- The Washington Times - Wednesday, January 12, 2000

Unable to respond

Marisleysis Gonzalez, cousin to 6-year-old Cuban refugee Elian Gonzalez, will not be happy to learn that the letter she sent a month ago to Hillary Rodham Clinton begging the first lady, as a mom, to use her influence to help her family keep Elian in the United States apparently got lost in the mail.

"We have not received the letter," Toby Graff, the first lady's spokeswoman, told Inside the Beltway yesterday.

Meaning, for now at least, that Mrs. Clinton won't be put in the awkward position (like Al Gore earlier this week) of once again distancing herself from another of her husband's controversial policy decisions.

Asked about Elian on the campaign trail in New York, Mrs. Clinton would only say the Cuban boy shouldn't be used as a political football, adding that whatever decision is reached, it should be in the best interest of the child.

In her letter the White House can't find, Mrs. Gonzalez was hoping for a stronger voice from the normally outspoken Mrs. Clinton.

"We beg you now, as a mother, to be the first lady that truly crosses ethnic barriers and speaks out for the children," the letter read. "Please, please help."

Time for reflection

Former House Speaker Newt Gingrich may have titled his upcoming talk "Reflections of a Private Citizen," but that doesn't mean he'll be discussing his own private matters.

Meaning, of late, his nasty divorce proceedings and revelations from same of his six-year adulterous affair with a young congressional aide.

Instead, the first Republican speaker in four decades, who almost fooled everybody with his "family values" sermons, will after 20 years as a member of Congress and one year as a private citizen share his thoughts on: the legacy of the Clinton administration (no doubt a change of heart from a year ago), the state of American politics, the elections of 2000, and what Americans should expect from their government in the 21st century.

"Newt Gingrich: Reflections of a Private Citizen," will commence next Tuesday at 5 p.m. at the American Enterprise Institute's Wohlstetter Conference Center at 1150 17th Street NW. Wine and cheese to follow.

Nanny Dan

Agriculture Secretary Dan Glickman is one of 24 nominees vying for the dubious distinction of being named 1999's "Nanny of the Year."

Nanny candidates either misrepresented scientific studies, exaggerated environmental effects or manipulated animal rights causes in an effort to reduce consumer choices over food, alcohol and tobacco.
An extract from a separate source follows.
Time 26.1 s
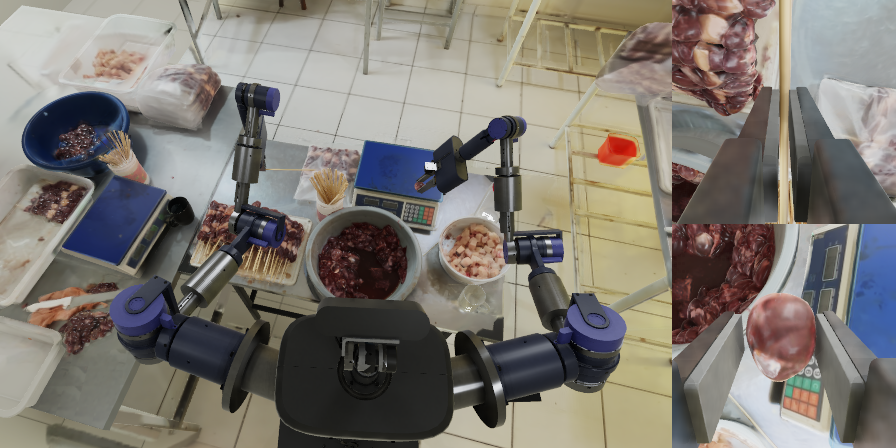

Mr. Glickman's recognition stems from "overstepping" his authority by implementing the USDA's new anti-fat campaign a nutrition intervention program (and May summit) to showcase that Americans, in the opinion of the federal government, are too fat.

This column is told that the USDA will go so far as to begin auditing what it is that people of one state congratulations Mississippi are putting into their mouths that makes them so obese.

"It may be one of the most intrusive lifestyle interventions ever proposed by our government," says a spokesman for the Guest Choice Network, a coalition of 30,000 restaurant and tavern owners working together to preserve the right to offer guests a full menu of dining and entertainment choices.

Among the GCN's other nominees: Action on Smoking and Health, Center for Science in the Public Interest, the World Health Organization, Greenpeace (for spinning a Cornell study on monarch butterfly caterpillars into a worldwide panic), Carnival Cruise Lines (for evicting a paying passenger for merely possessing tobacco), and Mothers Against Drunk Driving (for attempting to ban beer on a Texas golf course).

Read all about it

If you want your son or daughter to aspire to become president of the United States, get them a newspaper route.

At least three of the 2000 presidential candidates list "newspaper boy" as their first job: Democrat Bill Bradley, Republican John McCain, and Reformist Pat Buchanan (who delivered the old Washington Times-Herald).

For his first job, Vice President Al Gore skipped the paper route and went directly to the newsroom, as a "copy boy" for a newspaper in Nashville.

Equal hustle

Speaking of first jobs, the Center for Immigration Studies, using data collected by the Census Bureau from 1960 to 1997, has learned that while immigrants were once "significantly" more entrepreneurial than native Americans, self-employment patterns among both groups have become very similar.

The report, "Reconsidering Immigrant Entrepreneurship: An Examination of Self-Employment Among Natives and the Foreign-Born," will be released today at the Rayburn House Office Building.